There are fascinating mystic overtones here that are sharply etched and clear-- if you know the background. For example, when Serbian prime minister Nicola Pasic exulted in 1921: "This year's Vidovdan restored our empire to us"--what in the world did he mean? The thicket here is dense--and rich with revelation.
Vidovdan (Видовдан), St. Vitus's Day or June 28, said to date back to the pagan god Sved or Vid, has been an especially revered Serbian date, anchored by mythology and history surrounding the lost battle of June 28, 1389 (calendar changes aside). As Serbia preserved its Christian faith under a half-millennium of Turkish/Islamic rule, the date and the mythology were enshrined as national creed, especially by clerics in the 1600s-1700s, feeding nostalgia for an ancient Serb Camelot (the real-life empire of Czar Dushan had lasted little more than a generation, carved from the crumbling Byzantine flank). In Turkish-ruled Serbia, mystical symbolism became an oblique way to affirm one's beleaguered Christianity (a folk-maze of threes: toasts, kisses on greeting--everything done as a shadow reference to the Trinity)--and with this came startling commemorative power in Vidovdan, bridging the merely coincidental into the fanatically engineered. When Serbia finally wrenched itself free from the Ottomans in 1876, that war was declared on Vidovdan. Then the 1881 accord cementing the result, a secret convention with Austria, was reportedly signed on Vidovdan.
You may see the drift here. A few decades later, when Archduke Franz Ferdinand, a non-superstitious sort, decided that there was no reason for him not to visit Austrian-ruled Bosnia on Vidovdan, he was playing with mysterious fire. In Serbian eyes, because many citizens of Bosnia were Serbs, Bosnia was part of a Greater Serbia that must be brought back into being, reviving the Camelot of dreams.
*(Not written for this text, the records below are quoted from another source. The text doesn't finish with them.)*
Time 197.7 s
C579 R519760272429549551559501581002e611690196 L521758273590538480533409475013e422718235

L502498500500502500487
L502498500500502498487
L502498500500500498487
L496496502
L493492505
The visit on Vidovdan--June 28, 1914--was one more crossing of the stars, a sign, a celestial dispensation--certainly not lost on the consumptive post-adolescent plotter Gavrilo Princip, who--dying of tuberculosis anyway--joined the assassination plot in a fire of mystical rightness. Later tried, Princip said of the insulting Vidovdan visit: "This fact fired me with zeal to carry out the attempt. Our folklore tells us how Milos Obelic was accused before Vidovdan, and how he answered."
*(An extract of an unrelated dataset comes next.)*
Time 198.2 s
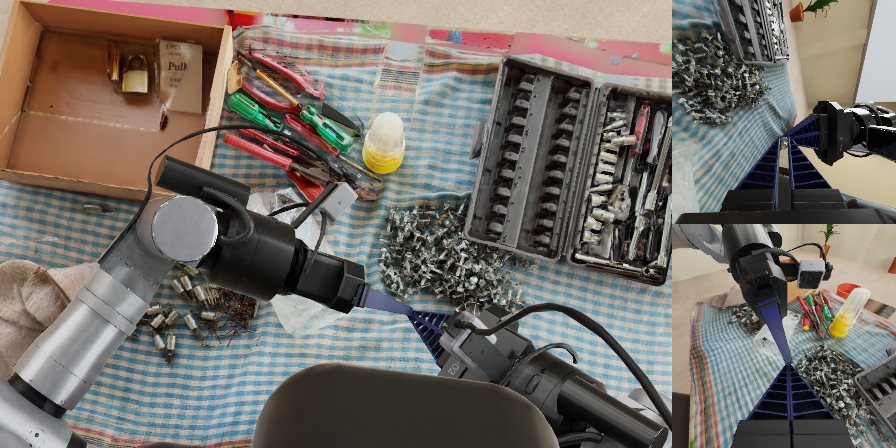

Milos Obelic was the (interestingly deceptive) hero of 1389--which for Princip seemed only yesterday.
The epic dimension gets thicker. In the 1914-1918 horror that then did predictably destroy Serbia as Austria invaded in indignation, the above-named Premiere Pasic, in exile, presided over the trial and execution of Apis/Dimitrijevic, the Black Hand visionary who had purportedly set in motion pawns like Princip. But then in the Versailles Treaty, as the ashes cooled, Apis's grand vision was posthumously made flesh, because the heads of state rewarded Serbia with a much larger country, which they called Yugoslavia (Land of the South Slavs), but which was ruled from Serbia, as a Serbian project, though it included (very restless) places like Bosnia, Croatia, Slovenia and the storied site of Camelot itself--Kosovo-- all of these lying within what Apis and co-visionaries had seen as Greater Serbia.
You may still not get the drift. The Versailles Treaty--for whatever reason--was also signed on Vidovdan.
In a colossally traumatized Europe, obsessive symbolism multiplied, with the more famed convergence being the armistice date that effectively ended the war: Eleven-Eleven-Eleven (that is, November 11, 1918, in a signing at 11:00 a.m., immortalizing Hitler's later reconfigured railroad car).
And then Yugoslavia was ratified. The "Vidovdan Constitution" came on June 28, 1921.
A dense thicket, this, flashing with strange signs. And thus another kind of trip might be required. It's available here (https://sites.google.com/site/themagicredflower/home ). Admittedly, it's a long trip, coming from a strange angle, in order to reach into a landscape of desire.
JE comments: All too often, Serbia is seen as the spark, not the cause, of WWI. With this captivating post, Gary Moore adds some important depth to our discussion. I had never before read of the Vidovdan connection.